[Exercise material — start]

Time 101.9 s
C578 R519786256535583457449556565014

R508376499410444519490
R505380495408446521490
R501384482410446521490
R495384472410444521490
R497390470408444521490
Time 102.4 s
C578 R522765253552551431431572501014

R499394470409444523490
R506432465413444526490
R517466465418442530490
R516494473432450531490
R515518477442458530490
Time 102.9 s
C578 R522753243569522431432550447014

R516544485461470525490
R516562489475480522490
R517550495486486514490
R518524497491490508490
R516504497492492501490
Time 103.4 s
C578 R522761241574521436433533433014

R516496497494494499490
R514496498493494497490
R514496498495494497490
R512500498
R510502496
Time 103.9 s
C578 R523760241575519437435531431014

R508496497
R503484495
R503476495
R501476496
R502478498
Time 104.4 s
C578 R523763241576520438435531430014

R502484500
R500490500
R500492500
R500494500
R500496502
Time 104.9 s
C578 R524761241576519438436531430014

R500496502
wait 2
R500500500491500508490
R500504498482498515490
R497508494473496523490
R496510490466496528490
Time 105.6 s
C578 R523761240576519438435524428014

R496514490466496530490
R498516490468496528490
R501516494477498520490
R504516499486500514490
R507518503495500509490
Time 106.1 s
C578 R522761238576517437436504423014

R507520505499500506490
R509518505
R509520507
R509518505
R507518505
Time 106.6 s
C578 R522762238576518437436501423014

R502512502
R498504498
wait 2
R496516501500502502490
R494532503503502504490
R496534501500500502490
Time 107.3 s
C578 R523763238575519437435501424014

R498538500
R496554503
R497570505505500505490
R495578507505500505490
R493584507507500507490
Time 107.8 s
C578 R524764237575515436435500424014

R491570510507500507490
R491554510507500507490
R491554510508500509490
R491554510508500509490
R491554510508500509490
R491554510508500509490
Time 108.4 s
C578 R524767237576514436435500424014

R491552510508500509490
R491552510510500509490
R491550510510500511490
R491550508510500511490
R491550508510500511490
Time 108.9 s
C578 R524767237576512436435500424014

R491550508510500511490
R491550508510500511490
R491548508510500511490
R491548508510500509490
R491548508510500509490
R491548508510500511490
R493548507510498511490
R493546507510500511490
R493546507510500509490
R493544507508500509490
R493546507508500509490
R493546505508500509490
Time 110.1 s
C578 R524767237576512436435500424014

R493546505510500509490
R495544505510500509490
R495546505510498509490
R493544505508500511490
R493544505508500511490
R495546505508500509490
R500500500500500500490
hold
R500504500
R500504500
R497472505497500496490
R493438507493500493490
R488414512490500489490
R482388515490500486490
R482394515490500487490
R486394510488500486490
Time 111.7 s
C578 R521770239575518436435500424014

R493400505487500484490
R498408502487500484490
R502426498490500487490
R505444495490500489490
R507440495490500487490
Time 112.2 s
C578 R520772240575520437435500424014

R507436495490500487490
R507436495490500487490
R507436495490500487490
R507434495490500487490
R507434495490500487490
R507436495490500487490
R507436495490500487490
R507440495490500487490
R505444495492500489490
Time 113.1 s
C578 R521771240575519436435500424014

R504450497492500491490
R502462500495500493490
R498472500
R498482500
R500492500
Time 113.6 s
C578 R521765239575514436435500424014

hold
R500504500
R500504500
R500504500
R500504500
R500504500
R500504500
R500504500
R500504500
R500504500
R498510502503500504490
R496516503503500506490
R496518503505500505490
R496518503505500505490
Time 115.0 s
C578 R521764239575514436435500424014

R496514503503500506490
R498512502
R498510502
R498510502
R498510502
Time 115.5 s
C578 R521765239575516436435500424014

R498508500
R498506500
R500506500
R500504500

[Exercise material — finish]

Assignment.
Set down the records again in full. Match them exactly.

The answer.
Time 101.9 s
C578 R519786256535583457449556565014

R508376499410444519490
R505380495408446521490
R501384482410446521490
R495384472410444521490
R497390470408444521490
Time 102.4 s
C578 R522765253552551431431572501014

R499394470409444523490
R506432465413444526490
R517466465418442530490
R516494473432450531490
R515518477442458530490
Time 102.9 s
C578 R522753243569522431432550447014

R516544485461470525490
R516562489475480522490
R517550495486486514490
R518524497491490508490
R516504497492492501490
Time 103.4 s
C578 R522761241574521436433533433014

R516496497494494499490
R514496498493494497490
R514496498495494497490
R512500498
R510502496
Time 103.9 s
C578 R523760241575519437435531431014

R508496497
R503484495
R503476495
R501476496
R502478498
Time 104.4 s
C578 R523763241576520438435531430014

R502484500
R500490500
R500492500
R500494500
R500496502
Time 104.9 s
C578 R524761241576519438436531430014

R500496502
wait 2
R500500500491500508490
R500504498482498515490
R497508494473496523490
R496510490466496528490
Time 105.6 s
C578 R523761240576519438435524428014

R496514490466496530490
R498516490468496528490
R501516494477498520490
R504516499486500514490
R507518503495500509490
Time 106.1 s
C578 R522761238576517437436504423014

R507520505499500506490
R509518505
R509520507
R509518505
R507518505
Time 106.6 s
C578 R522762238576518437436501423014

R502512502
R498504498
wait 2
R496516501500502502490
R494532503503502504490
R496534501500500502490
Time 107.3 s
C578 R523763238575519437435501424014

R498538500
R496554503
R497570505505500505490
R495578507505500505490
R493584507507500507490
Time 107.8 s
C578 R524764237575515436435500424014

R491570510507500507490
R491554510507500507490
R491554510508500509490
R491554510508500509490
R491554510508500509490
R491554510508500509490
Time 108.4 s
C578 R524767237576514436435500424014

R491552510508500509490
R491552510510500509490
R491550510510500511490
R491550508510500511490
R491550508510500511490
Time 108.9 s
C578 R524767237576512436435500424014

R491550508510500511490
R491550508510500511490
R491548508510500511490
R491548508510500509490
R491548508510500509490
R491548508510500511490
R493548507510498511490
R493546507510500511490
R493546507510500509490
R493544507508500509490
R493546507508500509490
R493546505508500509490
Time 110.1 s
C578 R524767237576512436435500424014

R493546505510500509490
R495544505510500509490
R495546505510498509490
R493544505508500511490
R493544505508500511490
R495546505508500509490
R500500500500500500490
hold
R500504500
R500504500
R497472505497500496490
R493438507493500493490
R488414512490500489490
R482388515490500486490
R482394515490500487490
R486394510488500486490
Time 111.7 s
C578 R521770239575518436435500424014

R493400505487500484490
R498408502487500484490
R502426498490500487490
R505444495490500489490
R507440495490500487490
Time 112.2 s
C578 R520772240575520437435500424014

R507436495490500487490
R507436495490500487490
R507436495490500487490
R507434495490500487490
R507434495490500487490
R507436495490500487490
R507436495490500487490
R507440495490500487490
R505444495492500489490
Time 113.1 s
C578 R521771240575519436435500424014

R504450497492500491490
R502462500495500493490
R498472500
R498482500
R500492500
Time 113.6 s
C578 R521765239575514436435500424014

hold
R500504500
R500504500
R500504500
R500504500
R500504500
R500504500
R500504500
R500504500
R500504500
R498510502503500504490
R496516503503500506490
R496518503505500505490
R496518503505500505490
Time 115.0 s
C578 R521764239575514436435500424014

R496514503503500506490
R498512502
R498510502
R498510502
R498510502
Time 115.5 s
C578 R521765239575516436435500424014

R498508500
R498506500
R500506500
R500504500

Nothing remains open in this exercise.